Pendant les vacances, certains ne peuvent pas se passer de leur smartphone et tablettes alors que d’autres font le choix de se déconnecter totalement. Autrefois, on partait et la coupure était inévitable, mais aujourd’hui, elle doit être choisie. Deux attitudes principales ressortent : le «micro signal», c’est-à-dire informer qu’on est bien arrivé dans un SMS […]

Pendant les vacances, certains ne peuvent pas se passer de leur smartphone et tablettes alors que d’autres font le choix de se déconnecter totalement. Autrefois, on partait et la coupure était inévitable, mais aujourd’hui, elle doit être choisie. Deux attitudes principales ressortent : le «micro signal», c’est-à-dire informer qu’on est bien arrivé dans un SMS et la «mise en scène» sur internet, mais à sens unique via un blog. Globalement, lorsqu’ils partent en congés, les Algériens ne débranchent pas complètement d’Internet. Les e-mails et la recherche d’infos sur le Web arrivent en tête, tandis que les plus jeunes restent actifs sur les réseaux sociaux. Ces derniers, notamment les moins de 35 ans en font un usage intensif, qu’ils soient en vacances ou non. C’est une génération qui apporte du contenu au Web, là où les plus âgés sont plus passifs. Il y a cette peur de rater un message important de son patron, ou simplement pour avoir des nouvelles de la famille.
L’enquête «Qu’est-ce qu’Internet sait de vous ?», publiée par Yelster Digital, société IT proposant des solutions innovantes dans les domaines de la recherche et de la gestion de la réputation sur Internet, indique que sur les 77% des internautes français qui utilisent les réseaux sociaux, près d’un sur deux ont admis y partager leurs photos de vacances. «Les médias sociaux deviennent notre vie parallèle, il est donc naturel que nous voulions échanger nos souvenirs de vacances en ligne», note le sondage relayé par 123people, site spécialisé dans la recherche de personnes, et mené dans huit pays (Autriche, Allemagne, Suisse, France, Espagne, Pologne, Pays-Bas et Etats-Unis).
Parmi les sondés, les Polonais sont les utilisateurs qui partagent le plus leurs photos de vacances. La France est en troisième position après les Pays-Bas. Et selon ce sondage, les Allemands sont les plus frileux sur la publication de contenus personnel.
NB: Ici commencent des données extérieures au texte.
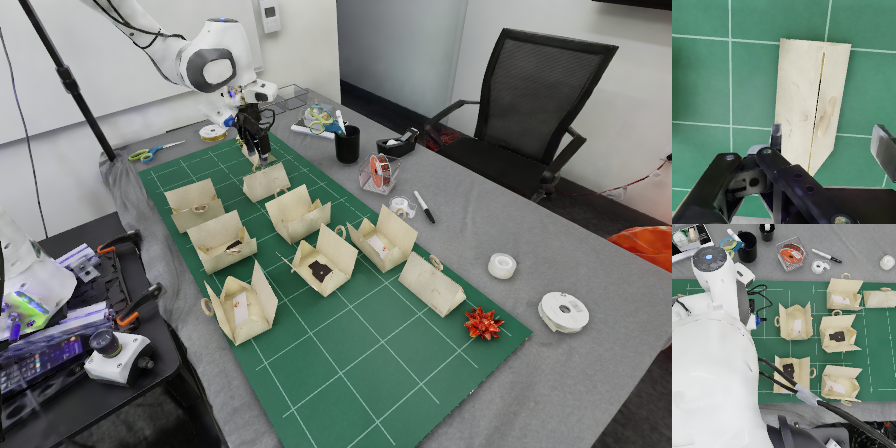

Ainsi, le téléphone portable devient l’équipement indispensable pour la recherche d’informations bien définies et localisées : la météo, le trafic, les restaurants à proximité, la géolocalisation d’un site ou d’un équipement, la recherche d’informations touristiques, le partage de photos et d’avis sur des réseaux sociaux ou la recherche d’adresses utiles. Il faut savoir dans ce contexte qu’une enquête récente menée par TripAdvisor, site web international d’origine américaine qui offre des avis et des conseils touristiques émanant de consommateurs, a montré que plus les établissements possèdent d’avis, de contenus et de réponses de la direction, plus ils attirent les voyageurs. Ainsi, les établissements possédant plus de 50 avis suscitent 38% d’intérêt en plus que ceux qui n’en possèdent que 10 !
Facebook reste le réseau social incontournable également pour l’après-séjour (54%), loin devant Tripadvisor (7%). Les Britanniques, avec 26% d’utilisateurs satisfaits, sont les plus nombreux à utiliser leur smartphone durant la phase de préparation ou de réservation de leur séjour.

Faut-il faire une pause numérique ?
Ainsi, les réseaux sociaux sont considérés par les sociologues comme l’espace de la mise en scène de soi, avec souvent un
désir d’apparaître comme on aime. Dans le monde virtuel, les individus se théâtralisent. Les travaux de sociologie montrent tous qu’il n’y a pas de clivage entre les deux mondes, le virtuel est dans le réel, le réel est dans le virtuel. Tout le monde apprend sur Facebook à gérer une image sociale partageable, qui peut très bien être très
éloignée de la réalité et on sombre vite dans l’addiction. L’idée est de rendre un moment collectif et le plaisir qu’on y trouve est augmenté du fait du partage.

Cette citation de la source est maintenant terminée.